Federal Register Notices
- The President announced on August 29 that he directed the Federal Emergency Management Agency (FEMA) to fund an additional 25% of the emergency assistance activities associated with preventing, mitigating, and responding to the threat to public health and safety posed by COVID-19 that Louisiana is undertaking using its National Guard forces. Louisiana had already been included in an August 3 order which provided Louisiana with a 75% cost share for the National guard. The notice confirming the President’s August 29 announcement can be found here.

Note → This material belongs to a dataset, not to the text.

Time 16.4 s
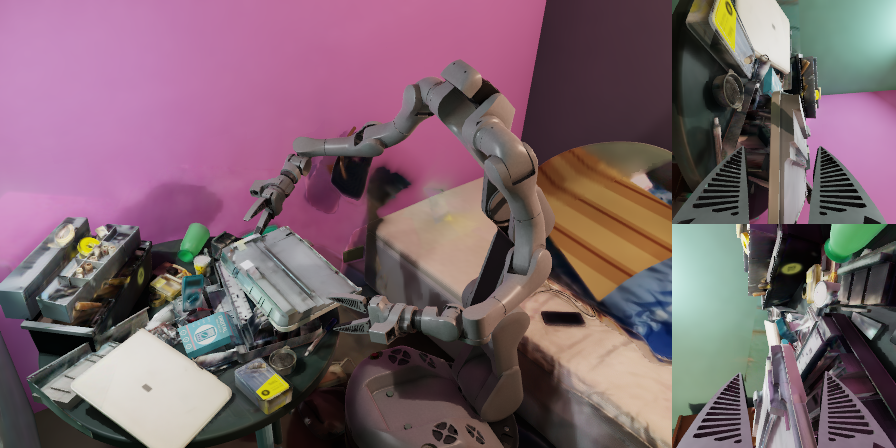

- The Federal Communications Commission (FCC) issued a proposed update to the FCC’s ex parte rules. The FCC will receive comments until close of business on October 2. The notice can be found here.
- The Materials and Equipment Technical Advisory Committee will virtually meet on September 17, at 10:00am ET. The notice can be found here.
- The Regulations and Procedures Technical Advisory Committee will meet virtually on September 15, at 10:00am ET. The notice can be found here.
- The USTR added additional exclusion extensions to the Section 301 investigation into Chinese government acts and imposed additional duties of 10% ad valorem on goods of China with an annual trade value of approximately $300B. The extensions will go until December 31. Customs and Border Protection (CBP) will issue instructions on entry guidance and implementation. The notice can be found here.
- The Office of Management and Budget (OMB) issued an interim final rule to implement the requirements of the laws that govern the operation of the Federal Acquisition Security Council. Comments will be received until November 2. The notice can be found here.
- The National Highway Traffic Safety Administration (NHTSA) issued an interim final rule that responded to an “emergency petition” submitted by the Alliance of Automotive Innovation (Alliance) regarding the phase-in and compliance requirements of Federal Motor Vehicle Safety Standard No. 141 (FMVSS 141), “Minimum sound for hybrid and electric vehicles.” This rule is effective immediately, and comments will be received until September 16. The notice can be found here.
- The Office of Postsecondary Education issued a final regulation which amends the general, establishing eligibility, maintaining eligibility, and losing eligibility sections of the Institutional Eligibility regulations issued under the Higher Education Act of 1965, as amended (HEA), related to distance education and innovation. The rule is effective July 1, 2021. The notice can be found here.
CBP is requesting that individuals who are interested in serving on the Commercial Customs Operations Advisory Committee (COAC) apply for membership. COAC provides advice and makes recommendations to the Secretaries of the Department of the Treasury and DHS on all matters involving the commercial operations of CBP and related functions. Applications are due on or before October 19. The notice can be found here.